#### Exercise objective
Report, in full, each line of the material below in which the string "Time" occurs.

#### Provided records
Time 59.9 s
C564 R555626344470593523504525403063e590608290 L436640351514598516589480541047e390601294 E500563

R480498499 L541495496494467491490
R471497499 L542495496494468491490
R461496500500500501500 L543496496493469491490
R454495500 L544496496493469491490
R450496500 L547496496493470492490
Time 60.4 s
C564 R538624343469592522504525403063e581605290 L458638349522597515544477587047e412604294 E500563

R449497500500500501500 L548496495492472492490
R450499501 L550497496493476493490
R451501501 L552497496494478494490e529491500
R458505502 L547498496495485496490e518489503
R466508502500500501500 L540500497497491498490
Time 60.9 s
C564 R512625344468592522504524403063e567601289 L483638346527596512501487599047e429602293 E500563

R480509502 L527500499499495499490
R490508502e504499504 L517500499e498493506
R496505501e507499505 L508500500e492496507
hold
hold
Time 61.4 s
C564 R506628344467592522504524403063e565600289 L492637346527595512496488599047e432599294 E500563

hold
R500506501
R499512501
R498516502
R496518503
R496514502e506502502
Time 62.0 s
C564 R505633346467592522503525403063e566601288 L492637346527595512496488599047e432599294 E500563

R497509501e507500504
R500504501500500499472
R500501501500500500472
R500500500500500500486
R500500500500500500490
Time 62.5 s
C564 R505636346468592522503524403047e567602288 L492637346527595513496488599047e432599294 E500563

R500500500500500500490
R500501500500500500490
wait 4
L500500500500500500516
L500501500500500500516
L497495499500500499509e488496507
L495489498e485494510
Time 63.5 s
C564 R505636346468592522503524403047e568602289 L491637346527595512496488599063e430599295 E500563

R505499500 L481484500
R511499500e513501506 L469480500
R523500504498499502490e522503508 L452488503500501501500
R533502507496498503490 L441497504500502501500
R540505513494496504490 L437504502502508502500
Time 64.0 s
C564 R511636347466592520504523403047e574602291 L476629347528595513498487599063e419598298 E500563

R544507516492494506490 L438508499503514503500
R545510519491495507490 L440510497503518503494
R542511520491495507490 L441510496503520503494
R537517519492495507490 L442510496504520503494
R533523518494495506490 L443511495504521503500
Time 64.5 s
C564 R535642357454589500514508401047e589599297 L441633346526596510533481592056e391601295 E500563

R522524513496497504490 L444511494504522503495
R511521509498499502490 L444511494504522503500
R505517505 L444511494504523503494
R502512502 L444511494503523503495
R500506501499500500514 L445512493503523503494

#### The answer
Time 59.9 s
Time 60.4 s
Time 60.9 s
Time 61.4 s
Time 62.0 s
Time 62.5 s
Time 63.5 s
Time 64.0 s
Time 64.5 s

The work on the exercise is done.